He was Adam’s heir, not Muhammad’s

H
e was Adam’s heir, not Muhammad’s or the caliph’s, Abul Fazl told him; his legitimacy and authority sprang from his descent from the First Man, the father of all men. No single faith could contain him, nor any geographical territory. Greater than the king of kings who ruled Persia before the Muslims came, superior to the ancient Hindu notion of the Chakravartin—the king whose chariot wheels could roll everywhere, whose movements could not be obstructed—he was the Universal Ruler, king of a world without frontiers or ideological limitations.

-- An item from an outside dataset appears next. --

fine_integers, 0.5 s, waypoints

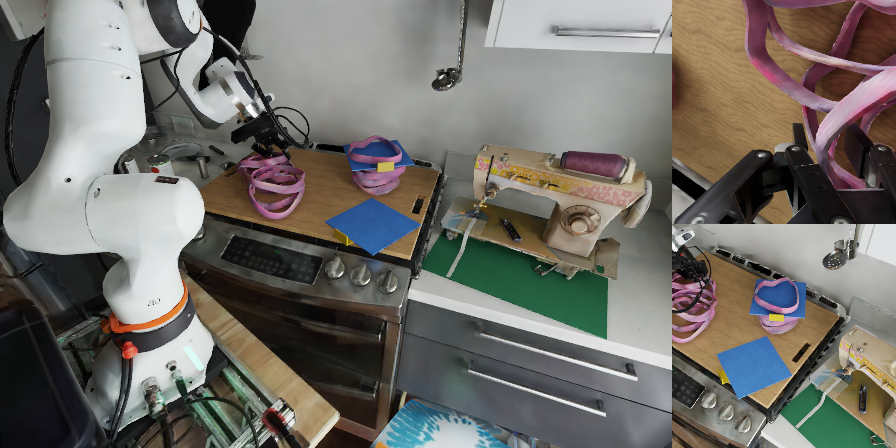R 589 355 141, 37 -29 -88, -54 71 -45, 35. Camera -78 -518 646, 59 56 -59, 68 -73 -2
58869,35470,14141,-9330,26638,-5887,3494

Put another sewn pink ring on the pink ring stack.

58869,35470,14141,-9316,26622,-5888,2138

What followed from this was that human nature, not divine will, was the great force that moved history. He, Akbar, the perfect man, was the engine of time.

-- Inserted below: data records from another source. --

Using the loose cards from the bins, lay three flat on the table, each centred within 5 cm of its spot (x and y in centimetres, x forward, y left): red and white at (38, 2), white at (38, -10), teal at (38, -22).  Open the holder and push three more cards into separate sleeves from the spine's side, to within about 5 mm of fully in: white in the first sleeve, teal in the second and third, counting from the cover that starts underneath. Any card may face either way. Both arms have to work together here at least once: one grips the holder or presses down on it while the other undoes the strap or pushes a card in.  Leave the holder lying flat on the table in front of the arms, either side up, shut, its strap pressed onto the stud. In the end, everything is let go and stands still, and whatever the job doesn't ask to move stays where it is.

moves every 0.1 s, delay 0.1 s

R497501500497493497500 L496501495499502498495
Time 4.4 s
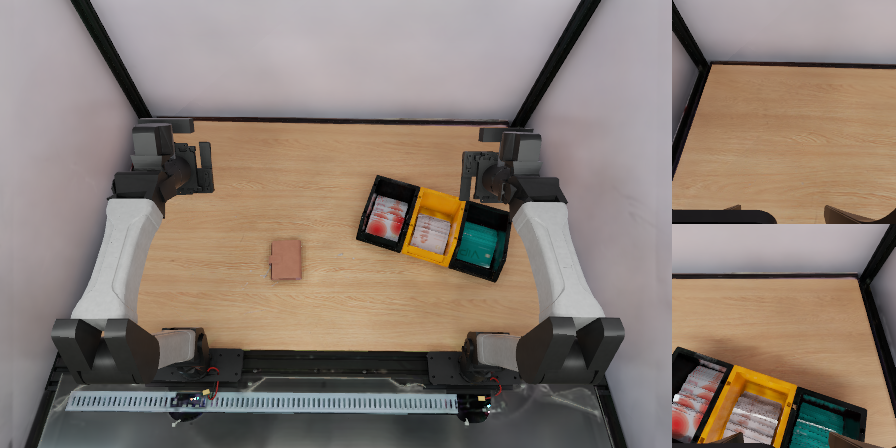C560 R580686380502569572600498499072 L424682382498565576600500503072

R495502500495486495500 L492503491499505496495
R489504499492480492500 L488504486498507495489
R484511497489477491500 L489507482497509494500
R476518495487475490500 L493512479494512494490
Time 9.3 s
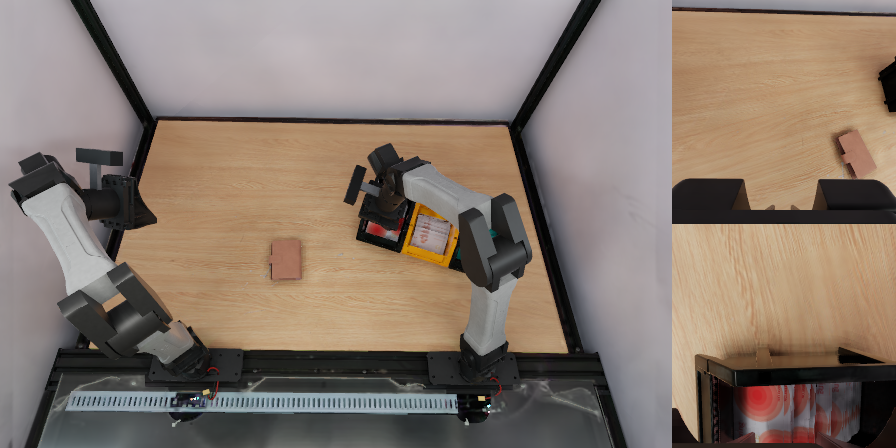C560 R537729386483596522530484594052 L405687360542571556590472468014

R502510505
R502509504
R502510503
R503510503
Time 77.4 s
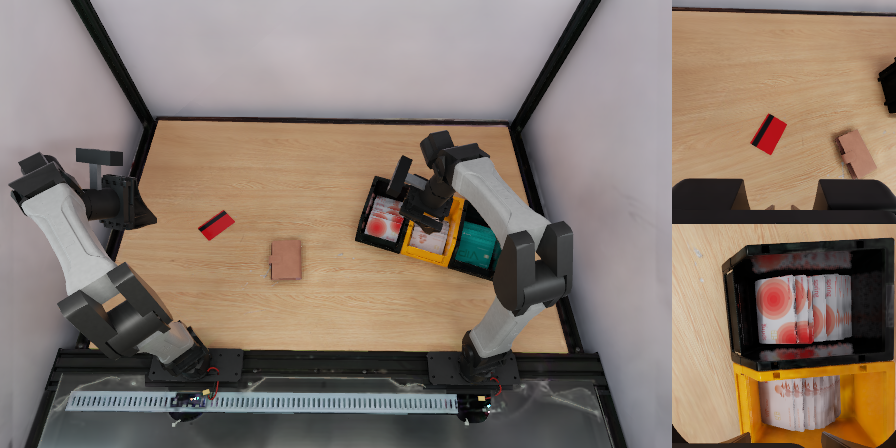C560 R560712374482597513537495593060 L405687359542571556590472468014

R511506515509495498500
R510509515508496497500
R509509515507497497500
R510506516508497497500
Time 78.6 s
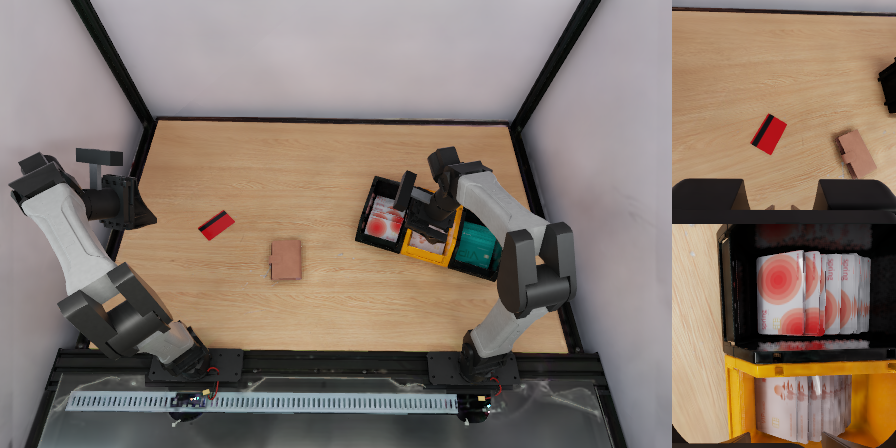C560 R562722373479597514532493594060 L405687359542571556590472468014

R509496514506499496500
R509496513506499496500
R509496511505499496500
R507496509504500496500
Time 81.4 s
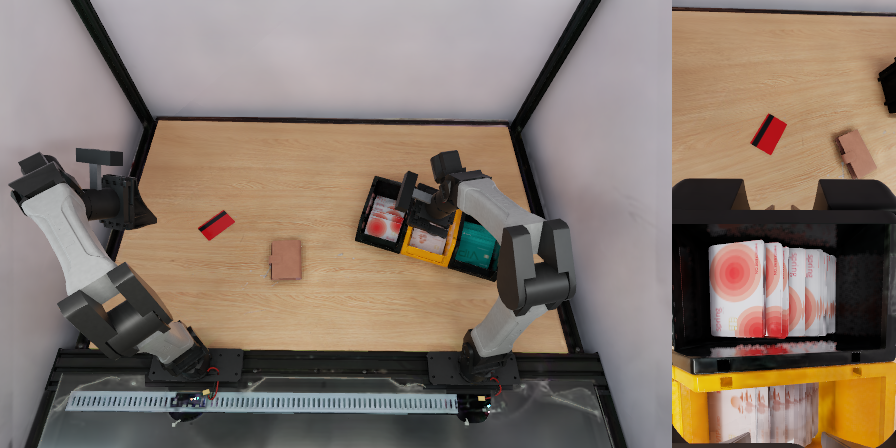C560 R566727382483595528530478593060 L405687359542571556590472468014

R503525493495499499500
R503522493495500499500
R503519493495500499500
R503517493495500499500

The sun had not yet risen, but the emperor was up and about. Sikri in shadow seemed to embody the great mysteries of life. It felt to him like an elusive world of questions to which he must find responses. This was his time of day for meditation. He did not pray. Once in a while he would go to the great mosque he had built around Chishti’s shrine, for appearances’ sake, to still the gossip of sharp tongues. Badauni’s tongue. The tongue of the Crown Prince, who was even less godly than his father but who allied himself with the god-botherers just to spite him. Mostly, however, the emperor liked to use these early hours, before the sun came to heat the stones of Sikri and the emotions of its citizens, to think things through, the high things, not the low quotidian irritations like Prince Salim. He meditated again at noon, and in the evening, and at midnight, but the early meditation was the one he liked best. Musicians came to play religious hymns quietly in the background. Often he waved them away and allowed the silence to caress him. The silence broken only by the dawn cries of the birds.

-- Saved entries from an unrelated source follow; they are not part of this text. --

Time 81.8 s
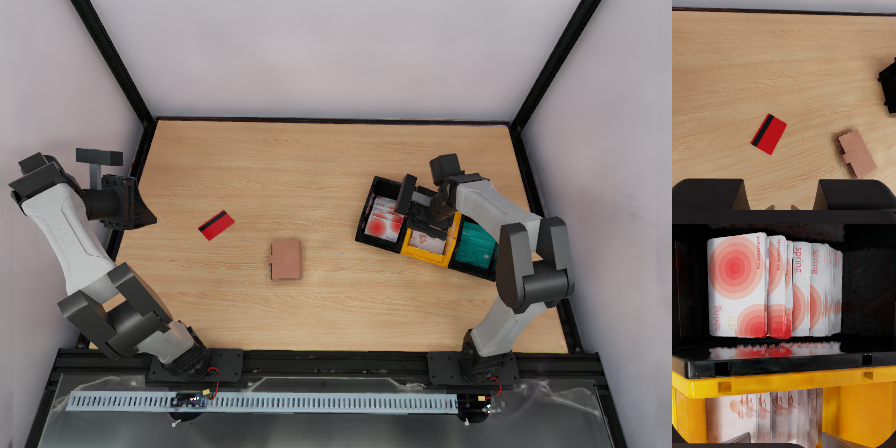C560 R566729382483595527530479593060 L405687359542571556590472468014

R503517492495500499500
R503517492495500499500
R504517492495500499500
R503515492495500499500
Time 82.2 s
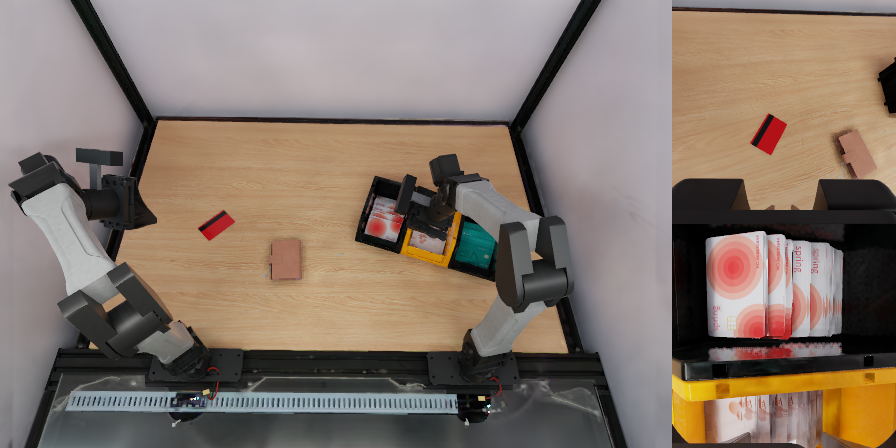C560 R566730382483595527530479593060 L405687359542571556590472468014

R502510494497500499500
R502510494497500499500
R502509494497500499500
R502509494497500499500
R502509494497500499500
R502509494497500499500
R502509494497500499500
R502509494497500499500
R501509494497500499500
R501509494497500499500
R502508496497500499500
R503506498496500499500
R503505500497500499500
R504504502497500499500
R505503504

Sometimes—for he was a man of many desires—his high considerations were interrupted by images of women: dancing girls, concubines, even the royal wives. In the old days, he had most often been distracted by thoughts of Jodha, his imaginary queen; her sharp tongue, her beauty, her sexual expertise. He was not a perfect man, he knew that in his heart, but for a long time he had thought of her as his perfect woman. Companion, helpmeet, erotic tiger, no man could wish for more. She was his masterpiece, or so he had thought for a long time, a dream made flesh, a traveler from the world of
khayal,
fancy, whom he had brought across the frontier of the real. Lately, however, things had changed. Jodha no longer had the power to interrupt his musings. A different woman visited him instead. Qara Köz, Lady Black Eyes, the hidden princess: for a long time he refused to recognize her, refused to understand in which direction his heart was being drawn, for it was leading him toward an impossibility, a passion that could never be consummated, that was, in every sense of the word, improper. He was bent on the sounds of the future and she was an echo from the distant past. Perhaps that was what lured him, her nostalgic gravity; in which case she was indeed a dangerous sorceress, who would drag him backward in time, and consequently backward in every way, in his ideas, his beliefs, his hopes.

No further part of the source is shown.